Dio un paso atrás y, mirándola a los ojos en sombras, dijo en tono áspero, sin levantar la voz:

–Aquí en Londres hay normas acerca de cómo han de ser las cosas entre hombres y mujeres, y confieso que, en estos momentos, está usted infringiéndolas todas.

Ella suspiró.

–Ustedes los ingleses tienen normas para todo. ¿Cómo es posible que este país se haya poblado? –hizo una mueca, cambiando de nuevo de postura contra el alféizar–. Aconséjeme usted cómo deberíamos proceder para que esto progrese, y prometo cumplir todas las normas que haya, y hasta las que no haya.

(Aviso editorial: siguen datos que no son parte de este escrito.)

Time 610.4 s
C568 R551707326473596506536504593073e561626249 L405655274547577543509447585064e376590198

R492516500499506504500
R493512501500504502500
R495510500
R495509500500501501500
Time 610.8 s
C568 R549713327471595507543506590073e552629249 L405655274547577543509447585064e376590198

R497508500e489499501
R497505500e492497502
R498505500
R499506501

Tenía que pasarle algo raro. Las mujeres bellas e inteligentes no aparecían como por milagro en el vecindario de uno y le ofrecían relaciones a través de una ventana, en plena noche. Por lo menos, relaciones respetables.

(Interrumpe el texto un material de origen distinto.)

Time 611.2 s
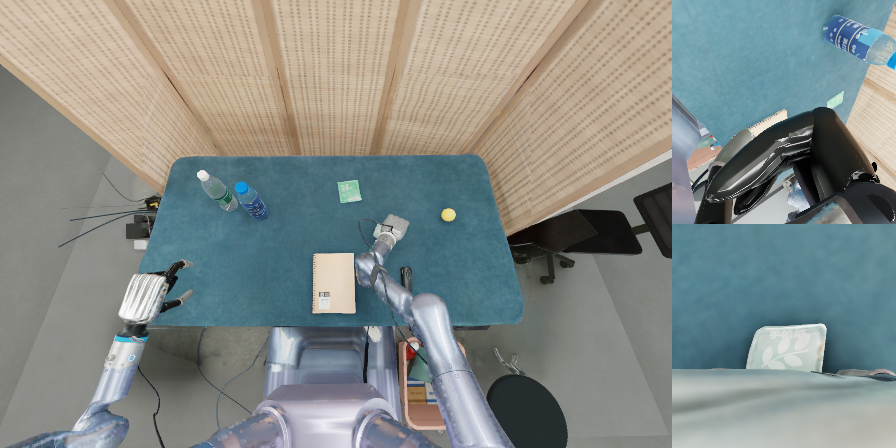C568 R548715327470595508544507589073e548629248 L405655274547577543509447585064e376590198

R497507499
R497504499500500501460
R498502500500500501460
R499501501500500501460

Más valía que se fingiera indiferente hasta saber más sobre ella.

–Señora, lamento informarle de que no me interesa seguir con esto –«todavía».

–No estoy de acuerdo –lo señaló con la punta del cepillo–. Parece usted muy interesado. Si no, no se habría quedado tanto.

Tristan soltó un bufido, comprendiendo que le había desenmascarado.

–Permítame despedirme antes de que se ahogue usted en su propia vanidad. Buenas noches –inclinó secamente la cabeza, dio media vuelta y se alejó, diciéndose que debía seguir caminando. Tenía que llegar a casa, o acabaría haciendo alguna estupidez. Como darse la vuelta, regresar y pedirle que pasara la noche con él.

–¡Yo no soy vanidosa! –gritó ella–. Me he limitado a hacer una observación basándome en su conducta.

Tristan apretó el paso antes de que ella hiciera alguna deducción más basada en su conducta.

–¿Podríamos al menos despedirnos amistosamente? –su voz resonó en toda la plaza–. Somos vecinos, lord Moreland. ¿O puedo llamarlo Tristan? ¿O Adam? ¿O prefiere Hargrove?

Él se paró en seco. ¿Cómo diablos sabía aquella mujer toda su lista de nombres? ¿Con quién había hablado?

Dio media vuelta y regresó hacia ella, decidido a instilar un poco de sentido común y decoro en aquella cabecita.

–Baje la voz. Y por el bien de su reputación, sea cual sea, no llame jamás a un hombre por su nombre de pila, ni a mí ni a ninguno. Da demasiadas cosas a entender. Ahora le sugiero que se retire y que nos evitemos el uno al otro hasta que yo diga lo contrario.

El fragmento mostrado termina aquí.